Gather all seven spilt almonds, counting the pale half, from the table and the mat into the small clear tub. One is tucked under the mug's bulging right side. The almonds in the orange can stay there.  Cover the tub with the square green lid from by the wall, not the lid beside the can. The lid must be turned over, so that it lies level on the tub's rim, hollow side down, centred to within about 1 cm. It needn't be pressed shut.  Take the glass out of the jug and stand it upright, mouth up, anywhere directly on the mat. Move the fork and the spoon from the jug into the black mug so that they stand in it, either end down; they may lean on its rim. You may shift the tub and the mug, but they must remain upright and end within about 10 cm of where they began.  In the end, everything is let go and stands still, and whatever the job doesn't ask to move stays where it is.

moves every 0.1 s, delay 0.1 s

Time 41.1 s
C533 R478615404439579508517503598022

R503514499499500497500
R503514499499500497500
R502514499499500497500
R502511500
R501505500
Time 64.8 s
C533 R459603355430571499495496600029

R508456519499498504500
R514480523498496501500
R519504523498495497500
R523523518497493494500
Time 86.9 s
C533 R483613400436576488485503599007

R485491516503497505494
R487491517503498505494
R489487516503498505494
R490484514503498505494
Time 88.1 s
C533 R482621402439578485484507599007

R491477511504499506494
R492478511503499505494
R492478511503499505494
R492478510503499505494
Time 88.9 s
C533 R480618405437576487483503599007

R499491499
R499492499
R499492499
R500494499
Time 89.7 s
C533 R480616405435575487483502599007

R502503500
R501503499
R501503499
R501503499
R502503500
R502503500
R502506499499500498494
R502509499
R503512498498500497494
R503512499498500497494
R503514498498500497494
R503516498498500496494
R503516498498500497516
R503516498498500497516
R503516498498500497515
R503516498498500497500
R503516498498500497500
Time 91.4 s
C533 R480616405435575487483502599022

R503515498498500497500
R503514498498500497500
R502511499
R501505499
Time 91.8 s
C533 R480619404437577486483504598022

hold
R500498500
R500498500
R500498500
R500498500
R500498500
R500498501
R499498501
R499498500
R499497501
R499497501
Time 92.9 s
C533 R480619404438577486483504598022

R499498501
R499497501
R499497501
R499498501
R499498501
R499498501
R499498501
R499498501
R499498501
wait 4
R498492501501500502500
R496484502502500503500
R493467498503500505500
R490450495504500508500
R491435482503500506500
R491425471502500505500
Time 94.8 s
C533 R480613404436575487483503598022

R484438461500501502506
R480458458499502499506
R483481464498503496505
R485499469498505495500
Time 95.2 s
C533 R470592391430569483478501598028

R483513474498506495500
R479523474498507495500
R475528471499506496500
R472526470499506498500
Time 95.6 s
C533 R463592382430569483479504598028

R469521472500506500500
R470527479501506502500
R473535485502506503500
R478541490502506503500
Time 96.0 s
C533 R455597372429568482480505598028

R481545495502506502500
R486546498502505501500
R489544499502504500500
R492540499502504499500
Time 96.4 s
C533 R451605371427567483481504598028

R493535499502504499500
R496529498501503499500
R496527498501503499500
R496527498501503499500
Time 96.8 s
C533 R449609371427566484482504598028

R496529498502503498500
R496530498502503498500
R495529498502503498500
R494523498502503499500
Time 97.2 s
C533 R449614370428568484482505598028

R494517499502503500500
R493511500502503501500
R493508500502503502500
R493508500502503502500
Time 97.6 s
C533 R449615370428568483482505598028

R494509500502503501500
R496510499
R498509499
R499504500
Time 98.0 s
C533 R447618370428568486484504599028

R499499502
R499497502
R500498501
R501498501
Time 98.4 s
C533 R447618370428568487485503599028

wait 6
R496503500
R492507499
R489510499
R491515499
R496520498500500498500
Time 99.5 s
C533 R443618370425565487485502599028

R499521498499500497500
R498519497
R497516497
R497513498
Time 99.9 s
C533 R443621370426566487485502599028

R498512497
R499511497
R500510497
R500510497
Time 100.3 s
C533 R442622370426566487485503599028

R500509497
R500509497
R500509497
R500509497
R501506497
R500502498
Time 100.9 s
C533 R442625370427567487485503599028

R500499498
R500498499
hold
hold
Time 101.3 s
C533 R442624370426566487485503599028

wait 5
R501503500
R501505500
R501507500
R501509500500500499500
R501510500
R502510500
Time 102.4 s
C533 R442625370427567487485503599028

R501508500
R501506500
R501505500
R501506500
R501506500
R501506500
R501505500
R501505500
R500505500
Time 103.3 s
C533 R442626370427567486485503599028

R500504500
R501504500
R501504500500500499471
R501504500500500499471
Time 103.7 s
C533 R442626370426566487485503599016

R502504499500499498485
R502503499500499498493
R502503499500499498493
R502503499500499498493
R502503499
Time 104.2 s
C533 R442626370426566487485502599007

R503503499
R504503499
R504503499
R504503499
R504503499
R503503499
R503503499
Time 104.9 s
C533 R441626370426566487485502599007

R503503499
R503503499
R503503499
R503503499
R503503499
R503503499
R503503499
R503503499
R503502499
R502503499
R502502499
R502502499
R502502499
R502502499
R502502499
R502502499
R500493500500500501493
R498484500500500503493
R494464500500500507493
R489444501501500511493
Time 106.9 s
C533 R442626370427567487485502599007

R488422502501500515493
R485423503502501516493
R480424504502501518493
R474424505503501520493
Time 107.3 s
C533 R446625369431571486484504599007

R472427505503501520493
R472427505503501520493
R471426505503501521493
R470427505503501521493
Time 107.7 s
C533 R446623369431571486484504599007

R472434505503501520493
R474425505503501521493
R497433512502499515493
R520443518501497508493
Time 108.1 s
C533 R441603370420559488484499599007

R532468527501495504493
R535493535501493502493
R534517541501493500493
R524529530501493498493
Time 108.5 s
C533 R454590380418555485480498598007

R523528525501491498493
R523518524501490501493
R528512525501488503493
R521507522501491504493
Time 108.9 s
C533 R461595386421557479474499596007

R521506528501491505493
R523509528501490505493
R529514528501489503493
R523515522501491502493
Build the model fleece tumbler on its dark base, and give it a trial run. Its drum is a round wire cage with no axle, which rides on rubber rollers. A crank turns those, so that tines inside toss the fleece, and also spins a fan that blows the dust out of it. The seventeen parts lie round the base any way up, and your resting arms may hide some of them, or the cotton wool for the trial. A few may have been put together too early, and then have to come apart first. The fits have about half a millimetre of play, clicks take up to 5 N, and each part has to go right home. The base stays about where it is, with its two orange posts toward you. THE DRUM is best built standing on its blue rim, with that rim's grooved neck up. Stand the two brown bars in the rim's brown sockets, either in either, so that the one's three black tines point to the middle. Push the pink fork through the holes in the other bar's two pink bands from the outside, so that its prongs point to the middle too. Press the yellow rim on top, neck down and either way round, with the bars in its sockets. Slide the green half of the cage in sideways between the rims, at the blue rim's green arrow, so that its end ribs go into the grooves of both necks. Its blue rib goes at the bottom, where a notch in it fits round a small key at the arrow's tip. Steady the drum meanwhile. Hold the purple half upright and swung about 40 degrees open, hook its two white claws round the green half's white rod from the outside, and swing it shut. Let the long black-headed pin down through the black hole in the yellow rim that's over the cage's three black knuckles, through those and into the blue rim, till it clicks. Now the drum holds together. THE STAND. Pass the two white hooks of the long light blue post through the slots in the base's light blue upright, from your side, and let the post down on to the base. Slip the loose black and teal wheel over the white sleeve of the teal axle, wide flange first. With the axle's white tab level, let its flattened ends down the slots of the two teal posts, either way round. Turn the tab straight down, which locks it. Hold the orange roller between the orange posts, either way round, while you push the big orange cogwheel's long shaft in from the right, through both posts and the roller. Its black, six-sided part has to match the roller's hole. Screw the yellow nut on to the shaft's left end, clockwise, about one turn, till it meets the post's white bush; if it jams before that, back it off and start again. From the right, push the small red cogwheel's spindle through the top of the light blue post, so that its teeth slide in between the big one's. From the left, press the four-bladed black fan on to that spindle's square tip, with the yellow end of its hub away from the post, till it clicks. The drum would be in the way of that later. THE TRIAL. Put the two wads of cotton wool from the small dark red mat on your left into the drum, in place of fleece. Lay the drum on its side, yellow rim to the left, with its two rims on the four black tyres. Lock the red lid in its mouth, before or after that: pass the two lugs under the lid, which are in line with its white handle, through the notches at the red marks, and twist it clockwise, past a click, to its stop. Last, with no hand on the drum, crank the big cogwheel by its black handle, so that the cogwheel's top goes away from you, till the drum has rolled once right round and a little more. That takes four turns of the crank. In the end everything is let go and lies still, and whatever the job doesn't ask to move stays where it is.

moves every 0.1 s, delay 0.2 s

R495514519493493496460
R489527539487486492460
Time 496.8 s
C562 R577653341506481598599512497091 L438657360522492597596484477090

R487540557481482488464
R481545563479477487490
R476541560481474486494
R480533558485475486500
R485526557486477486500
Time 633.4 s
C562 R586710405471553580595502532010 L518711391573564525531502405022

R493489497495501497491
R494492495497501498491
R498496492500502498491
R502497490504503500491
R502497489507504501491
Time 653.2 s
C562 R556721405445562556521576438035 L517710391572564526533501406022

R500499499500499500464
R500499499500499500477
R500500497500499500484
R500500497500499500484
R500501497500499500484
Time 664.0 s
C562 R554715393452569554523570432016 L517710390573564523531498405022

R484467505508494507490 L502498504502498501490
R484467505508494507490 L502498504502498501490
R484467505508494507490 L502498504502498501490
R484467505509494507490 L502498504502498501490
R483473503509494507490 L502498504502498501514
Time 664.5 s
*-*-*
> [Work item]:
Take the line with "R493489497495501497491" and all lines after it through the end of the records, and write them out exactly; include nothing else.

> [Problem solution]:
R493489497495501497491
R494492495497501498491
R498496492500502498491
R502497490504503500491
R502497489507504501491
Time 653.2 s
C562 R556721405445562556521576438035 L517710391572564526533501406022

R500499499500499500464
R500499499500499500477
R500500497500499500484
R500500497500499500484
R500501497500499500484
Time 664.0 s
C562 R554715393452569554523570432016 L517710390573564523531498405022

R484467505508494507490 L502498504502498501490
R484467505508494507490 L502498504502498501490
R484467505508494507490 L502498504502498501490
R484467505509494507490 L502498504502498501490
R483473503509494507490 L502498504502498501514
Time 664.5 s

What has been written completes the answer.